Par Max Dorismond
Ils étaient les trois
mousquetaires de la plume, une trilogie d’étoiles accrochées au frontispice de l’amphithéâtre
littéraire qu’est Jérémie,
la ville qui avait bercé leur enfance avec des hymnes à la beauté et la mélodie
des choses. Quand, dans leur jeunesse, le
noir linceul recouvrait le pays de deuils, ils avaient pris leur courage à
deux mains pour braver l’hydre aux cent têtes. Des rêves pleins le chapeau, Claude
Pierre, Serge
Legagneur, et Jean-Claude Fignolé se voyaient déjà en rédempteurs des âmes
et des consciences pour remettre cette île à l’endroit et contribuer à
l’édification d’une société égalitaire. De déception en déception, leur
existence ne fut que luttes et désespoirs. En empruntant aux mots leurs secrets
et leur puissance, ils ont tout tenté pour annihiler les effets du poison de la
méchanceté humaine, pour convaincre les paumés et les orienter vers un brin
d’humanité. Des poèmes, des romans, des nouvelles, du théâtre…tout a été essayé
pour pacifier les cœurs et renverser l’ordre des choses. Malheureusement, le
pays a vogué de drames en drames pour se ramasser avec des pleurs et des
cauchemars à damner les plus endurcis.
Voilà maintenant le
trio sur le chemin du ciel. Avec un rictus au coin des lèvres, ils vont faire
rapport au Bon Dieu, tout en sachant déjà que la récolte ne fut pas abondante.
Ils ont tout donné, tout tenté, mais le destin l’a voulu autrement. Sous leurs
yeux, s’est produit l’effacement systématique de familles
entières, des
amis, des
copains. Ils ont été spectateurs involontaires de la descente aux enfers de
la nation. Acteurs impuissants, témoins de la déchéance collective, leur dialectique
ne pouvait renverser l’ordre établi. La force du verbe ne pouvait rivaliser
avec les armes de guerre, avec les insinuations malveillantes, les regards
inquisiteurs, la haine débridée et la terreur innommable qui alimentaient le
quotidien. Le peuple à genoux criait famine. La face de la misère était indescriptible.
Dans leurs œuvres, à
tous les trois, on détecte une poésie aux accents prophétiques, une sorte
d’érotisme mystique, une source inépuisable de consolation à pouvoir de rêves.

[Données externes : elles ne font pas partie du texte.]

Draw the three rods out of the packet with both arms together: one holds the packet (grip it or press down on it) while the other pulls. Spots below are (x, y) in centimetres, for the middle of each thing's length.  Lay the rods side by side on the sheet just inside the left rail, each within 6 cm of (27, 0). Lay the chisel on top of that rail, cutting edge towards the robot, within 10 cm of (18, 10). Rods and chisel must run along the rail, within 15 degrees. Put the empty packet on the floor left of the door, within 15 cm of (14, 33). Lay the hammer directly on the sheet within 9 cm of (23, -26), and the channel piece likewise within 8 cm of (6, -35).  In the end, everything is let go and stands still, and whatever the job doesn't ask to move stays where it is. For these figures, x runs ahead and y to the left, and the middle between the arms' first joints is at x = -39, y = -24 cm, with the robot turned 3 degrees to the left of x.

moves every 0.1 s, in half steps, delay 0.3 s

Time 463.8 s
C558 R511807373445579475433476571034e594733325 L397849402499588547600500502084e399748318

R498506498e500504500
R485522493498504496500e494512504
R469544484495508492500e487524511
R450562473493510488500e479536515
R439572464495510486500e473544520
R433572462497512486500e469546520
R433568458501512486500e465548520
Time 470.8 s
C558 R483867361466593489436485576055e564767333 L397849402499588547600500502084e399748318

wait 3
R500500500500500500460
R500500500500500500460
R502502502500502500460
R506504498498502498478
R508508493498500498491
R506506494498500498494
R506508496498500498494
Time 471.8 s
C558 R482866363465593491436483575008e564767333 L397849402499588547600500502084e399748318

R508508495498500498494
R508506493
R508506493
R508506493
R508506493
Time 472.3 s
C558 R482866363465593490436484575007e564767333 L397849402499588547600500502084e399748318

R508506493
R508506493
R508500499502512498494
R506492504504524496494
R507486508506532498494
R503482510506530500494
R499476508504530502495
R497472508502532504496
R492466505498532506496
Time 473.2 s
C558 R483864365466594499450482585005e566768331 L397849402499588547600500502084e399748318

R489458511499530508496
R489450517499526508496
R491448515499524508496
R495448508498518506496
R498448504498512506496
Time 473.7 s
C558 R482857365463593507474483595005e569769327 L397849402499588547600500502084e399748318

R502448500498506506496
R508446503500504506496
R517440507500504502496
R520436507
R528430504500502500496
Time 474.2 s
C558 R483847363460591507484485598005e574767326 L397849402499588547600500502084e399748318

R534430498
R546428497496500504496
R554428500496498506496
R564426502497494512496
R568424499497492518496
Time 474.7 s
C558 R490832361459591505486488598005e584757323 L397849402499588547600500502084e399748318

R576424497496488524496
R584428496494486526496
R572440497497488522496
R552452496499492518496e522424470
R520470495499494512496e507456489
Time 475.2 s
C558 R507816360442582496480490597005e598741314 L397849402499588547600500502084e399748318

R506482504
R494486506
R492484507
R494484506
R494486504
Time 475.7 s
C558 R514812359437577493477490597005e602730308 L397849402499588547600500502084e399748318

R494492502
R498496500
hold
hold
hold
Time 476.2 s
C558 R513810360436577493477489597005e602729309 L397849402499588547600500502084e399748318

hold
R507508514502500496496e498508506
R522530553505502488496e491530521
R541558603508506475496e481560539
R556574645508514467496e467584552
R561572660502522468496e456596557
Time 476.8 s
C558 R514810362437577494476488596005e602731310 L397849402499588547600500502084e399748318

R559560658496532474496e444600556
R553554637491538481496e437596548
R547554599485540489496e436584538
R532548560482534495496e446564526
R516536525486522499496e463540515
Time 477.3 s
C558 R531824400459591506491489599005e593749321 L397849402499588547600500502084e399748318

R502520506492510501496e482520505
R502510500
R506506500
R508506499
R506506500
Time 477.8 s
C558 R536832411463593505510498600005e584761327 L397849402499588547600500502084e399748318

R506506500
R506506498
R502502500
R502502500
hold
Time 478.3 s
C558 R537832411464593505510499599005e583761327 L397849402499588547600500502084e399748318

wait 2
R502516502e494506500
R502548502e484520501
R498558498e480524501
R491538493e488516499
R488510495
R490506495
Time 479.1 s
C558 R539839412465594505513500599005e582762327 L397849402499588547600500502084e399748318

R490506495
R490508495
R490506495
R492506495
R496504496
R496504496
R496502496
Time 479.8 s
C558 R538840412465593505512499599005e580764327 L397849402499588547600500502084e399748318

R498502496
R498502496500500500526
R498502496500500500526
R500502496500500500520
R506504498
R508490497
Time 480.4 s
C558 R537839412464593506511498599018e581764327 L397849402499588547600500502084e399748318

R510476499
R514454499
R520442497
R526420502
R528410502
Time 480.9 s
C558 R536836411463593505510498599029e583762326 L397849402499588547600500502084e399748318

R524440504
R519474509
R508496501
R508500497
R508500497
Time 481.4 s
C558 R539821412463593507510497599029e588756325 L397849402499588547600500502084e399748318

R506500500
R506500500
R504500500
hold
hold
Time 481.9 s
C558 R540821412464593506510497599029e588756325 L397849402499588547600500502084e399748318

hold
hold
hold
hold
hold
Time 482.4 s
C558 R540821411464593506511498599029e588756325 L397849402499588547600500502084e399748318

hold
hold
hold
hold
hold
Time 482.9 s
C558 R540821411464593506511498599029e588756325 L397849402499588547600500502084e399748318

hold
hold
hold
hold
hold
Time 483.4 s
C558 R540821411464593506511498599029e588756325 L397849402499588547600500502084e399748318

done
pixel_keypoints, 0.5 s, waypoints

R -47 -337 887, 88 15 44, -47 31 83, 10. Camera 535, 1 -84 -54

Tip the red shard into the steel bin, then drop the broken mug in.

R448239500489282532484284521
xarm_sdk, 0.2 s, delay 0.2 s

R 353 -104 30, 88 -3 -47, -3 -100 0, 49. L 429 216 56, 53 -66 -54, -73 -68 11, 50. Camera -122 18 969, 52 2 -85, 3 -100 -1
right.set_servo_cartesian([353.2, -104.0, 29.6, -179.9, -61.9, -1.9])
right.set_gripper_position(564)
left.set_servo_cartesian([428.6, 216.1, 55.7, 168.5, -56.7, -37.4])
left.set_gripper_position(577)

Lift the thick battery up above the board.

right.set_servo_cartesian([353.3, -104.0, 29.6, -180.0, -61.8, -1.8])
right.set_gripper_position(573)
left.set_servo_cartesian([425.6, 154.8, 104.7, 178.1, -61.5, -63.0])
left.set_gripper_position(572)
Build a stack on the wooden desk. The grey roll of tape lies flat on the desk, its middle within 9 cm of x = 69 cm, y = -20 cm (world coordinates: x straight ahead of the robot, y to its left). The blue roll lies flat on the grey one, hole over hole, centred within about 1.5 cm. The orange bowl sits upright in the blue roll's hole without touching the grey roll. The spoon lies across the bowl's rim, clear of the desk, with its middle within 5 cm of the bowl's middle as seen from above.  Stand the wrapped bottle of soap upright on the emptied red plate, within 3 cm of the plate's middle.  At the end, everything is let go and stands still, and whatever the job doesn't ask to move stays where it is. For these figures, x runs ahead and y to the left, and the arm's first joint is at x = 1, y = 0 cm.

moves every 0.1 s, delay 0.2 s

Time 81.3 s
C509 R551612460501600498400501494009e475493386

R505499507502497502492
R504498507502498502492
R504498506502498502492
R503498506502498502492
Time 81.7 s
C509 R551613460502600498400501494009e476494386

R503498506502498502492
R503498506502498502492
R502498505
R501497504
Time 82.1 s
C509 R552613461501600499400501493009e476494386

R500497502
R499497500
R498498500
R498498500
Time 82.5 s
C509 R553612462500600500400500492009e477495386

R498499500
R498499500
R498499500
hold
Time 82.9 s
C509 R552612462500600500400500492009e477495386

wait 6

Avec intelligence et sensibilité, ils s’adressent souvent aux fossoyeurs de
pays sous couvert de poètes sans illusion de l’espoir. Hélas ! Tout a filé comme le sable entre
leurs doigts. Leurs vis-à-vis n’avaient aucun sens de la vie. Ils se foutaient
de l’existence de leurs semblables. C’était des humanoïdes.
Les voilà aujourd’hui
de l’autre côté du miroir. Ils sont partis, pour répéter Jacques Brel,
« handicapés de leurs rêves non exaucés ». Claude, Serge et
Jean-Claude, ne vous en faites point. Arriver au bout du voyage sans la
satisfaction du devoir accompli est vraiment rageant. Ce fut une mission
impossible. Partez sans nul souci. Le ciel est indulgent. Les desseins de Dieu
sont impénétrables. Pour la première fois, nous allons vivre nos chagrins sans
vous. Tel est notre destin. La cité
entière vous salue en choeur et joint sa voix à celle de Regnor C. Bernard, de
regrettée mémoire, votre confrère jérémien, dans le poème « Altitude »
pour vous dire, à chacun :
Cherche la donc enfin
la route du soleil.
Et grandis ta
souffrance à l’orgueil de ton rôle.
Nègre, l’horizon est
immense qui t’appelle et te sollicite.
Elève-toi,
élève-toi !
Et cueille toutes les
étoiles qui fleurissent le champ bleu de la nuit.